Danny Cockerline:
A Canadian prostitute who
favoured secession.
In December, 1995, the Sex Workers' Alliance of Toronto lost one of its most eccentric members. Danny Cockerline, a founder of the Prostitutes' Safe Sex Project (PSSP) and of many other projects, was 35 when he died. He leaves behind a colourful career in the sex biz and in prostitute activism. A freelancer, he ran his own ad in the Toronto Yellow Pages -- and, like so many enthusiastic earners, had to tone down the original wording before the Yellow Pages would accept his listing. As a member of CORP (Canadian Organization for the Rights of Prostitutes), he was part of an effort to decriminalize prostitution in Canada's Supreme Court -- an optimistic bid that nearly succeeded.
When I met Danny, he was taking a break from Canada, and he had embarked on a voyage that would take him to New York, London, Melbourne, Sydney and many other points on the map. Wherever he went, he seemed to find a brothel or a sex magazine that would provide him with business.

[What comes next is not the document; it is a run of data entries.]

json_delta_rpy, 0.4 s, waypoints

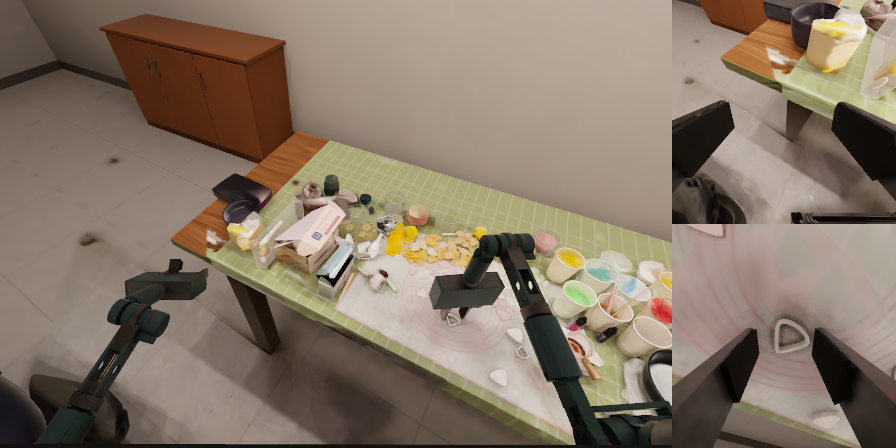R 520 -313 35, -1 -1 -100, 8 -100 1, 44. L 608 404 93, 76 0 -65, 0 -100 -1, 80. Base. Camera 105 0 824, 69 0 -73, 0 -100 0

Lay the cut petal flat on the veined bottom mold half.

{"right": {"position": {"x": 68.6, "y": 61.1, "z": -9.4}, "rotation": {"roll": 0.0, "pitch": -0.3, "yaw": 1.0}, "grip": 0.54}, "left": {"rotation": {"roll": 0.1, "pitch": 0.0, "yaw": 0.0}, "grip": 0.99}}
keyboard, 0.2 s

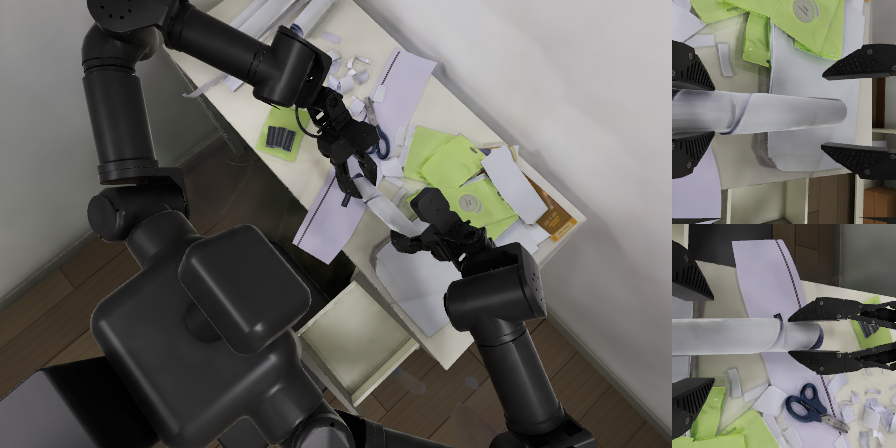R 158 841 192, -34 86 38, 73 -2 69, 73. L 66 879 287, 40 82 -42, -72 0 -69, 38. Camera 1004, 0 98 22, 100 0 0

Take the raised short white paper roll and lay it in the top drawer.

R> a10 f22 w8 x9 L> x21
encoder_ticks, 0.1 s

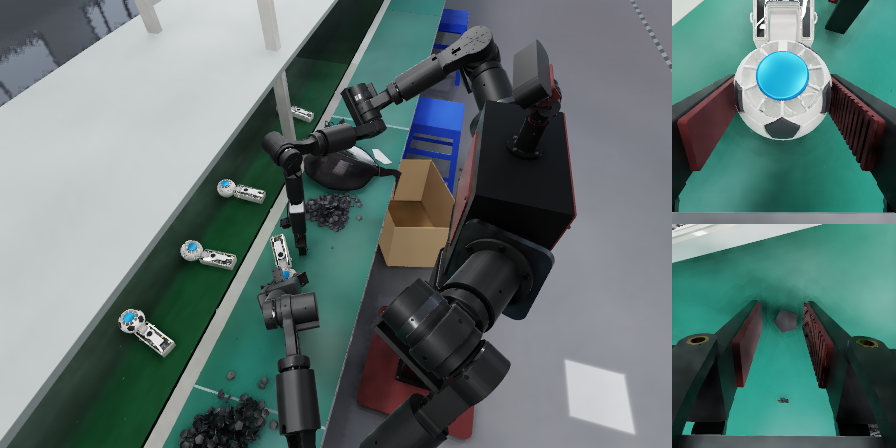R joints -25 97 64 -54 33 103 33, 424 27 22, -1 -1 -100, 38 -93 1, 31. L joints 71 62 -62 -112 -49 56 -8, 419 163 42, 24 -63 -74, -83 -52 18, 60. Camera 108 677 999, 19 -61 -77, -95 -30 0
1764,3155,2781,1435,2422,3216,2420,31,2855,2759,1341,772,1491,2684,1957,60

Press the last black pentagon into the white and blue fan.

When he got to Bangkok, he sent me a postcard saying that "the world's prostitution capital" was "so cheap, I feel like an imperialist pig!"

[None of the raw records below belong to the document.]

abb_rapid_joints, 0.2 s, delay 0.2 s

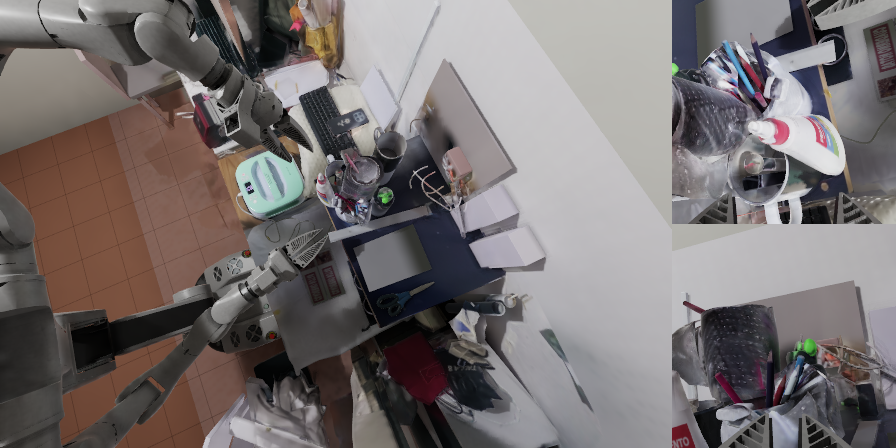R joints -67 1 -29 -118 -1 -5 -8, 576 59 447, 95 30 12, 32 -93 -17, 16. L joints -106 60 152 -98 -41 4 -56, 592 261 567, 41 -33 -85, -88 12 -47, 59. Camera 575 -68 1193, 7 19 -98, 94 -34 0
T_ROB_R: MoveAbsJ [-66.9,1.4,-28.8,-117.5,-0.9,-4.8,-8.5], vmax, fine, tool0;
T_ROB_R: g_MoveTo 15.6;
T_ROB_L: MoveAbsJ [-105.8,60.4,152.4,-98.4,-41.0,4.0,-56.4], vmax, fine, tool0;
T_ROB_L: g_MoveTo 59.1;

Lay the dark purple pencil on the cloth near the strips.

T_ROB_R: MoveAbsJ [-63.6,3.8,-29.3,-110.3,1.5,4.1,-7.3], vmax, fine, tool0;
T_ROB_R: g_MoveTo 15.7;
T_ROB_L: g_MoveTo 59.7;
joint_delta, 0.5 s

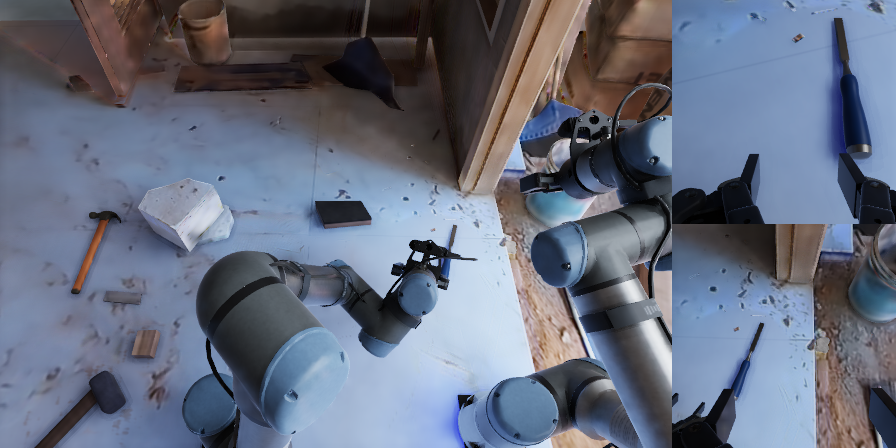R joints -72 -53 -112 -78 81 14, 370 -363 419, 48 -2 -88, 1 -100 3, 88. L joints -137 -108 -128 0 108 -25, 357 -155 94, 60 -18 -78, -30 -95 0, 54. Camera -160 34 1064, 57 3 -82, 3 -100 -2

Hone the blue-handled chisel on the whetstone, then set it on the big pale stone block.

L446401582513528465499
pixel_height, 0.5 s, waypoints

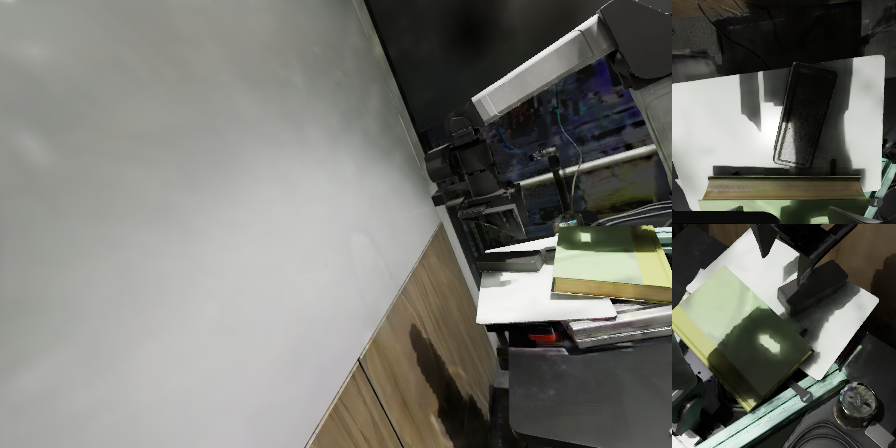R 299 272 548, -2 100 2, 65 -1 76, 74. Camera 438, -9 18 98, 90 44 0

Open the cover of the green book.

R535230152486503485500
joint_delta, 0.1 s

When a split occurred in CORP, two spokespeople -- Valerie Scott and Alexandre Highcrest -- left, taking the CORP name with them, and Danny became a member of SWAT (Sex Workers Alliance of Toronto). He was active in CASH (Coalition Advocating Safer Hustling) and he raised a few eyebrows (including my own) with his confrontational antics at the first CASH conference. In Toronto's NOW Magazine, Gerald Hannon described Danny as "an outrageous presence at sex-workers conferences and AIDS conferences the world over." At one AIDS conference, Danny and Valerie Scott made a simple statement about AIDS by soliciting the other participants -- lecturers, researchers, and others -- offering them "safe sex for sale." While Danny was one of our movements' more innovative and accomplished political hacks, he didn't just toe the party line. When I sent him a copy of a satirical attack on a group of spiritually inclined hookers (referred to as the "New Age Old Bags") he wrote to tell me that he "loved it" -- and spared me the lectures about ageism.

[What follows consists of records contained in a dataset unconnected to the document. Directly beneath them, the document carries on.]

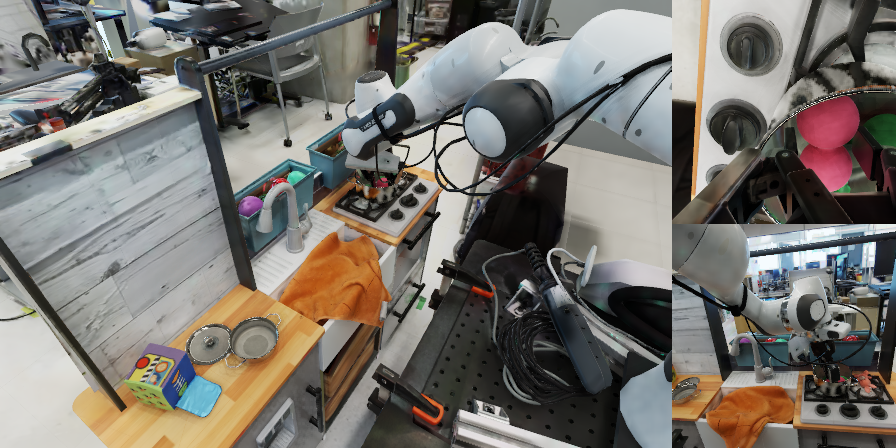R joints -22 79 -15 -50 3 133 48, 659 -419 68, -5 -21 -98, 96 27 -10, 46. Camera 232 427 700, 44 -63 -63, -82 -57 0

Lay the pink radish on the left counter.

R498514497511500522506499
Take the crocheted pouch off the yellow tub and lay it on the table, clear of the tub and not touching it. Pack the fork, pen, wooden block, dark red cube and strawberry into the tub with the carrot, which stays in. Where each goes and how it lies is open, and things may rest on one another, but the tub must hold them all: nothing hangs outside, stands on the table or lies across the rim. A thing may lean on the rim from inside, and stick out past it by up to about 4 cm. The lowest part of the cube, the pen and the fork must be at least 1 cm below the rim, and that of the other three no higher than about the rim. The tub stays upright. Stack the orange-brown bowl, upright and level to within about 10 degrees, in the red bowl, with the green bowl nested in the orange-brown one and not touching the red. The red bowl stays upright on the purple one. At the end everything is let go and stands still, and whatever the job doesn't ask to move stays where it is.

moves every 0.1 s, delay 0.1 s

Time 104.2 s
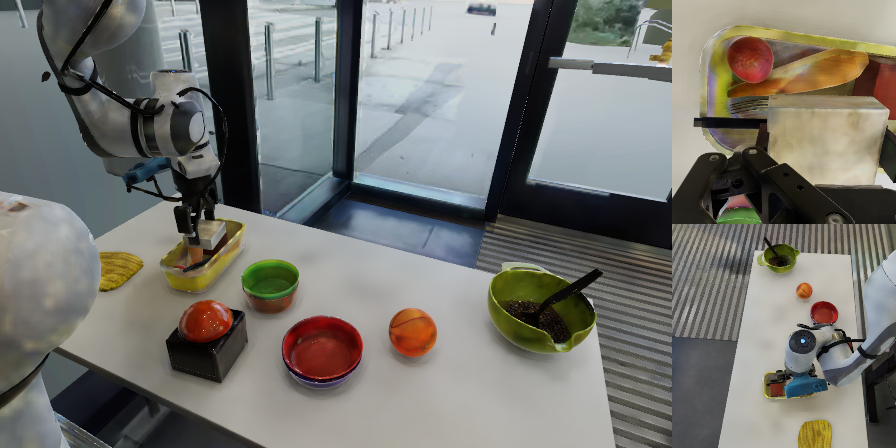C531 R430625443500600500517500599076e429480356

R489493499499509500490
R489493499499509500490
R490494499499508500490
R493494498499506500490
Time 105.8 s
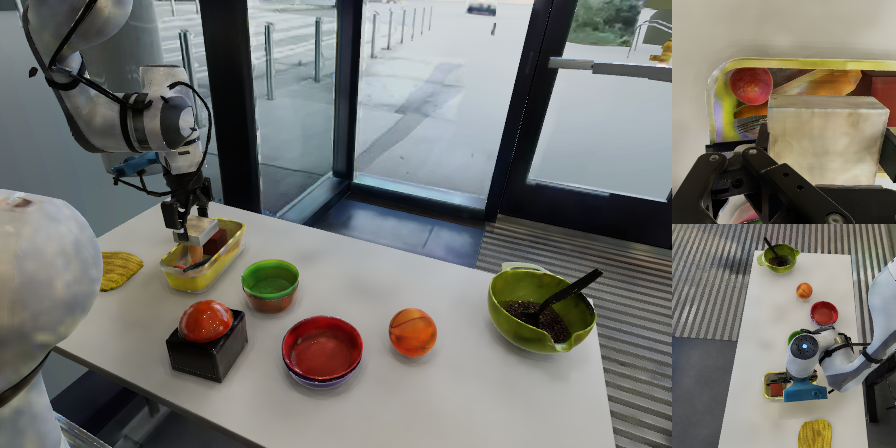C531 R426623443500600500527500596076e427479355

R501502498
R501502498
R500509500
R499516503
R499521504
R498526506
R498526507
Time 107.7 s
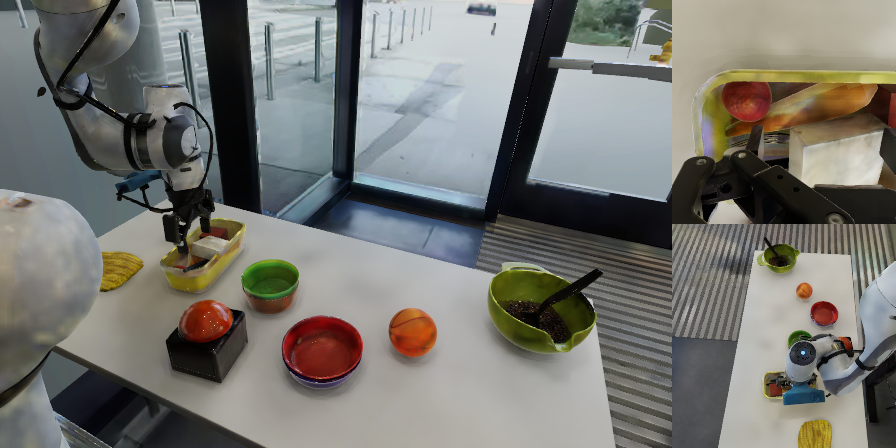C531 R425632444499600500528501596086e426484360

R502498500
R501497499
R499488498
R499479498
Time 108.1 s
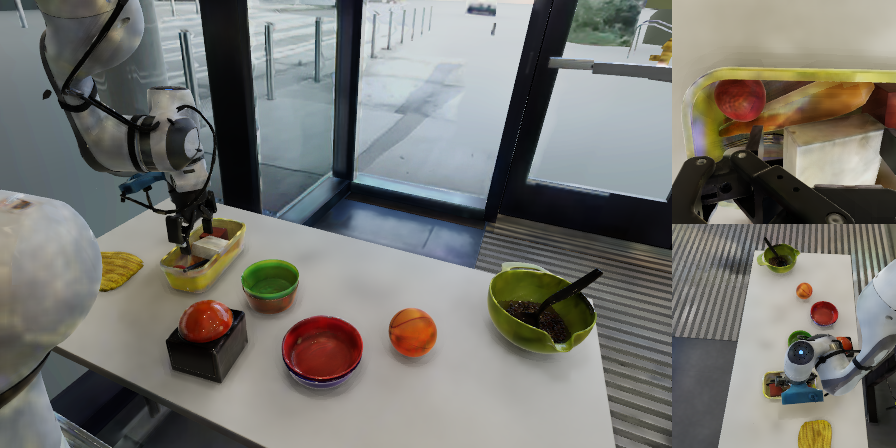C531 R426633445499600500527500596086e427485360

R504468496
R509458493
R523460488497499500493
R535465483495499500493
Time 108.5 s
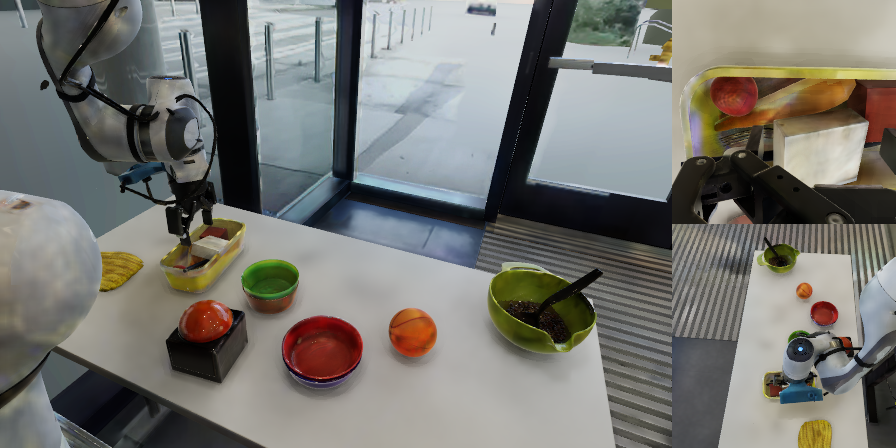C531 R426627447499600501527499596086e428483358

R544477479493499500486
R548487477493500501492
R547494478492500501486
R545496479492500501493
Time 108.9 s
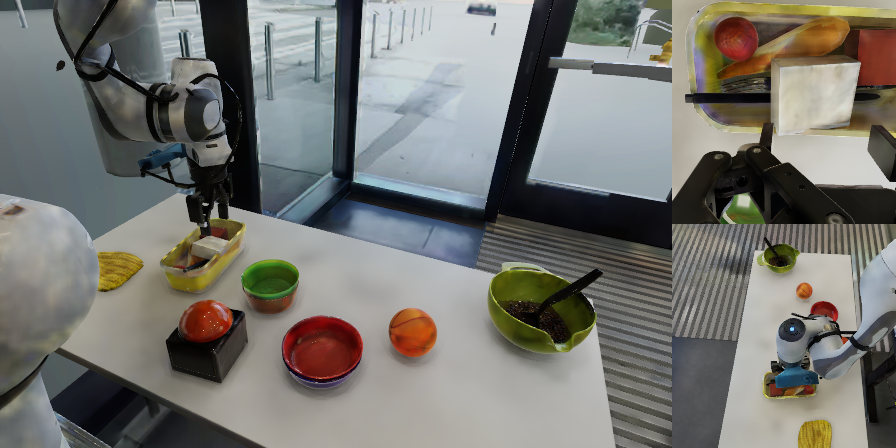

Still, Danny believed firmly in political solutions -- whether addressing the problems of prostitutes or of a nation. When we first met, he told me about his mother's French-Canadian ancestry. Naturally, our conversation turned to Quebec. Danny's response was a surprise. He told me that if the province of Ontario (where he was born) could separate from the rest of Canada, "we would be a powerhouse of a nation because we wouldn't have all those other provinces to support." In December, Danny enacted a similarly unexpected secession, and left us all -- voluntarily. But his contributions, which are countless, remain.